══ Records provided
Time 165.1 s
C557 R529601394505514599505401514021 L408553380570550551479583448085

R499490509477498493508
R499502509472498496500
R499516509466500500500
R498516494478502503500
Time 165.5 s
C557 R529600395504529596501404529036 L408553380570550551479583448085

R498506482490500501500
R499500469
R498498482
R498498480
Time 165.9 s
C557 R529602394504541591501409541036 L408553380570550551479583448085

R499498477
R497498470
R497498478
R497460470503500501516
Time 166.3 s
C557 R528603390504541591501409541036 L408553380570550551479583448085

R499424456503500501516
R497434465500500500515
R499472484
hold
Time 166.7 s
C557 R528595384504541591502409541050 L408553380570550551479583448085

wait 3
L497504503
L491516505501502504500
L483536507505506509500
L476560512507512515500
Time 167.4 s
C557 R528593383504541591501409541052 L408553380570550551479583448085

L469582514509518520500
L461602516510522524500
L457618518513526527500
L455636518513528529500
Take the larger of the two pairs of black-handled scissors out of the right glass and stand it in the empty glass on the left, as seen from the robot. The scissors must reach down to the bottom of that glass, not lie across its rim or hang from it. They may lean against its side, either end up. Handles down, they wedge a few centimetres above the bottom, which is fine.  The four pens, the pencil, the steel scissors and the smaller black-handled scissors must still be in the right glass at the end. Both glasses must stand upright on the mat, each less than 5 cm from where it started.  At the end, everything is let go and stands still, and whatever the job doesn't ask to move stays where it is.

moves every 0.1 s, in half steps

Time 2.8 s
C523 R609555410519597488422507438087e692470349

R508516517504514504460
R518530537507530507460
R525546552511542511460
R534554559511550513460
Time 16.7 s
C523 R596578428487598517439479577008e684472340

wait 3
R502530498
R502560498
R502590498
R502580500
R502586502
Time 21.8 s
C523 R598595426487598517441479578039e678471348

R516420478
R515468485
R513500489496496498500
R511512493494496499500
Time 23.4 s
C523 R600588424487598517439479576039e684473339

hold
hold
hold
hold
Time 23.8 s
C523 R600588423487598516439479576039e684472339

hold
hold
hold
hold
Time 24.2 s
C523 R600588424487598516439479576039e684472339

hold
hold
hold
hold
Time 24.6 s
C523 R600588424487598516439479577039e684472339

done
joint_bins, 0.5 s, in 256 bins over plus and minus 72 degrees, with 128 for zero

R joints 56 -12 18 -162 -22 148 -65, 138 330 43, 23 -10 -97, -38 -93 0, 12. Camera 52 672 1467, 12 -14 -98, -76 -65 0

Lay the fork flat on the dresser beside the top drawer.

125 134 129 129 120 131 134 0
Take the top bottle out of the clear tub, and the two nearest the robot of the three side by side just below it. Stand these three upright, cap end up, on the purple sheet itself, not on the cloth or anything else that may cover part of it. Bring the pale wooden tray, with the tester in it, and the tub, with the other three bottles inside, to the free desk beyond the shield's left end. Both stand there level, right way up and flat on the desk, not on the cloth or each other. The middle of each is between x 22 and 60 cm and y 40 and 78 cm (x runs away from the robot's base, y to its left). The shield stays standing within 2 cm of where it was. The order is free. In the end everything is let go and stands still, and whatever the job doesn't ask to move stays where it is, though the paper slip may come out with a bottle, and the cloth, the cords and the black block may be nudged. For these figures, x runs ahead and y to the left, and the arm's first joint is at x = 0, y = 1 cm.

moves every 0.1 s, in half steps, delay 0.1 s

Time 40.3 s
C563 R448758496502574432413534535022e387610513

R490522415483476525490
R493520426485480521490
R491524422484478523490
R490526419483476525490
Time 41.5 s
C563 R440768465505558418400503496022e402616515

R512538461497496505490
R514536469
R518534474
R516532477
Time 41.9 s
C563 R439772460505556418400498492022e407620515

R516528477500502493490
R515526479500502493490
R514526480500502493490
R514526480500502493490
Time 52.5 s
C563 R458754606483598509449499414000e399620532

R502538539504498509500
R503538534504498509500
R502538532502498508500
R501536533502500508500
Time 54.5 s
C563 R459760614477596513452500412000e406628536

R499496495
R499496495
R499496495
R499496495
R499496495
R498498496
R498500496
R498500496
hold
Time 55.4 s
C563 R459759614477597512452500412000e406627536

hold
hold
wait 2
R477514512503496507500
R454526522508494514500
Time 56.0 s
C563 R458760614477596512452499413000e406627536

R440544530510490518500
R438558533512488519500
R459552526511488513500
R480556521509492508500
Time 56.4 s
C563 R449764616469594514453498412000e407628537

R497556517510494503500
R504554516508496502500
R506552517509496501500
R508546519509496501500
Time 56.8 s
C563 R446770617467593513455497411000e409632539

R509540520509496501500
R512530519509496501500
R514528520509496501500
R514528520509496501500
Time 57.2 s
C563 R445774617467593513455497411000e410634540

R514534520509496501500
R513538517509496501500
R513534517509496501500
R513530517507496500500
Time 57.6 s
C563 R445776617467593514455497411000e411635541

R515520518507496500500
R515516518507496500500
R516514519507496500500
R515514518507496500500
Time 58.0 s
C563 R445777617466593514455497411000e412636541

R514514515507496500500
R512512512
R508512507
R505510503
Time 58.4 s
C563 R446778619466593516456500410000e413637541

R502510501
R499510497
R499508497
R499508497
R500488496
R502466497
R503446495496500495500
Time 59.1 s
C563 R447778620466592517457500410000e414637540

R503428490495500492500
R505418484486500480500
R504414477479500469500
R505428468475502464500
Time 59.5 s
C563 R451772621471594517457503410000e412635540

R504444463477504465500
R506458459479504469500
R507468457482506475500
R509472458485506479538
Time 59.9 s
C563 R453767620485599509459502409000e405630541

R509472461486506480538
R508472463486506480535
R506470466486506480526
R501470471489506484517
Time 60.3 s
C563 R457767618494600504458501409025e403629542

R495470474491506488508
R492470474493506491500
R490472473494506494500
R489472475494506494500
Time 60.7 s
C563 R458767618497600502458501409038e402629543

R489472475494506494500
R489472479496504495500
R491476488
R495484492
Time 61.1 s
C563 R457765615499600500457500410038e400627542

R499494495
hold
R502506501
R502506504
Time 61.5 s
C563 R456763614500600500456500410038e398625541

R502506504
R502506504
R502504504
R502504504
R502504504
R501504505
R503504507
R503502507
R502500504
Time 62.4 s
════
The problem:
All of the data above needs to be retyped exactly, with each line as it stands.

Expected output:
Time 165.1 s
C557 R529601394505514599505401514021 L408553380570550551479583448085

R499490509477498493508
R499502509472498496500
R499516509466500500500
R498516494478502503500
Time 165.5 s
C557 R529600395504529596501404529036 L408553380570550551479583448085

R498506482490500501500
R499500469
R498498482
R498498480
Time 165.9 s
C557 R529602394504541591501409541036 L408553380570550551479583448085

R499498477
R497498470
R497498478
R497460470503500501516
Time 166.3 s
C557 R528603390504541591501409541036 L408553380570550551479583448085

R499424456503500501516
R497434465500500500515
R499472484
hold
Time 166.7 s
C557 R528595384504541591502409541050 L408553380570550551479583448085

wait 3
L497504503
L491516505501502504500
L483536507505506509500
L476560512507512515500
Time 167.4 s
C557 R528593383504541591501409541052 L408553380570550551479583448085

L469582514509518520500
L461602516510522524500
L457618518513526527500
L455636518513528529500
Take the larger of the two pairs of black-handled scissors out of the right glass and stand it in the empty glass on the left, as seen from the robot. The scissors must reach down to the bottom of that glass, not lie across its rim or hang from it. They may lean against its side, either end up. Handles down, they wedge a few centimetres above the bottom, which is fine.  The four pens, the pencil, the steel scissors and the smaller black-handled scissors must still be in the right glass at the end. Both glasses must stand upright on the mat, each less than 5 cm from where it started.  At the end, everything is let go and stands still, and whatever the job doesn't ask to move stays where it is.

moves every 0.1 s, in half steps

Time 2.8 s
C523 R609555410519597488422507438087e692470349

R508516517504514504460
R518530537507530507460
R525546552511542511460
R534554559511550513460
Time 16.7 s
C523 R596578428487598517439479577008e684472340

wait 3
R502530498
R502560498
R502590498
R502580500
R502586502
Time 21.8 s
C523 R598595426487598517441479578039e678471348

R516420478
R515468485
R513500489496496498500
R511512493494496499500
Time 23.4 s
C523 R600588424487598517439479576039e684473339

hold
hold
hold
hold
Time 23.8 s
C523 R600588423487598516439479576039e684472339

hold
hold
hold
hold
Time 24.2 s
C523 R600588424487598516439479576039e684472339

hold
hold
hold
hold
Time 24.6 s
C523 R600588424487598516439479577039e684472339

done
joint_bins, 0.5 s, in 256 bins over plus and minus 72 degrees, with 128 for zero

R joints 56 -12 18 -162 -22 148 -65, 138 330 43, 23 -10 -97, -38 -93 0, 12. Camera 52 672 1467, 12 -14 -98, -76 -65 0

Lay the fork flat on the dresser beside the top drawer.

125 134 129 129 120 131 134 0
Take the top bottle out of the clear tub, and the two nearest the robot of the three side by side just below it. Stand these three upright, cap end up, on the purple sheet itself, not on the cloth or anything else that may cover part of it. Bring the pale wooden tray, with the tester in it, and the tub, with the other three bottles inside, to the free desk beyond the shield's left end. Both stand there level, right way up and flat on the desk, not on the cloth or each other. The middle of each is between x 22 and 60 cm and y 40 and 78 cm (x runs away from the robot's base, y to its left). The shield stays standing within 2 cm of where it was. The order is free. In the end everything is let go and stands still, and whatever the job doesn't ask to move stays where it is, though the paper slip may come out with a bottle, and the cloth, the cords and the black block may be nudged. For these figures, x runs ahead and y to the left, and the arm's first joint is at x = 0, y = 1 cm.

moves every 0.1 s, in half steps, delay 0.1 s

Time 40.3 s
C563 R448758496502574432413534535022e387610513

R490522415483476525490
R493520426485480521490
R491524422484478523490
R490526419483476525490
Time 41.5 s
C563 R440768465505558418400503496022e402616515

R512538461497496505490
R514536469
R518534474
R516532477
Time 41.9 s
C563 R439772460505556418400498492022e407620515

R516528477500502493490
R515526479500502493490
R514526480500502493490
R514526480500502493490
Time 52.5 s
C563 R458754606483598509449499414000e399620532

R502538539504498509500
R503538534504498509500
R502538532502498508500
R501536533502500508500
Time 54.5 s
C563 R459760614477596513452500412000e406628536

R499496495
R499496495
R499496495
R499496495
R499496495
R498498496
R498500496
R498500496
hold
Time 55.4 s
C563 R459759614477597512452500412000e406627536

hold
hold
wait 2
R477514512503496507500
R454526522508494514500
Time 56.0 s
C563 R458760614477596512452499413000e406627536

R440544530510490518500
R438558533512488519500
R459552526511488513500
R480556521509492508500
Time 56.4 s
C563 R449764616469594514453498412000e407628537

R497556517510494503500
R504554516508496502500
R506552517509496501500
R508546519509496501500
Time 56.8 s
C563 R446770617467593513455497411000e409632539

R509540520509496501500
R512530519509496501500
R514528520509496501500
R514528520509496501500
Time 57.2 s
C563 R445774617467593513455497411000e410634540

R514534520509496501500
R513538517509496501500
R513534517509496501500
R513530517507496500500
Time 57.6 s
C563 R445776617467593514455497411000e411635541

R515520518507496500500
R515516518507496500500
R516514519507496500500
R515514518507496500500
Time 58.0 s
C563 R445777617466593514455497411000e412636541

R514514515507496500500
R512512512
R508512507
R505510503
Time 58.4 s
C563 R446778619466593516456500410000e413637541

R502510501
R499510497
R499508497
R499508497
R500488496
R502466497
R503446495496500495500
Time 59.1 s
C563 R447778620466592517457500410000e414637540

R503428490495500492500
R505418484486500480500
R504414477479500469500
R505428468475502464500
Time 59.5 s
C563 R451772621471594517457503410000e412635540

R504444463477504465500
R506458459479504469500
R507468457482506475500
R509472458485506479538
Time 59.9 s
C563 R453767620485599509459502409000e405630541

R509472461486506480538
R508472463486506480535
R506470466486506480526
R501470471489506484517
Time 60.3 s
C563 R457767618494600504458501409025e403629542

R495470474491506488508
R492470474493506491500
R490472473494506494500
R489472475494506494500
Time 60.7 s
C563 R458767618497600502458501409038e402629543

R489472475494506494500
R489472479496504495500
R491476488
R495484492
Time 61.1 s
C563 R457765615499600500457500410038e400627542

R499494495
hold
R502506501
R502506504
Time 61.5 s
C563 R456763614500600500456500410038e398625541

R502506504
R502506504
R502504504
R502504504
R502504504
R501504505
R503504507
R503502507
R502500504
Time 62.4 s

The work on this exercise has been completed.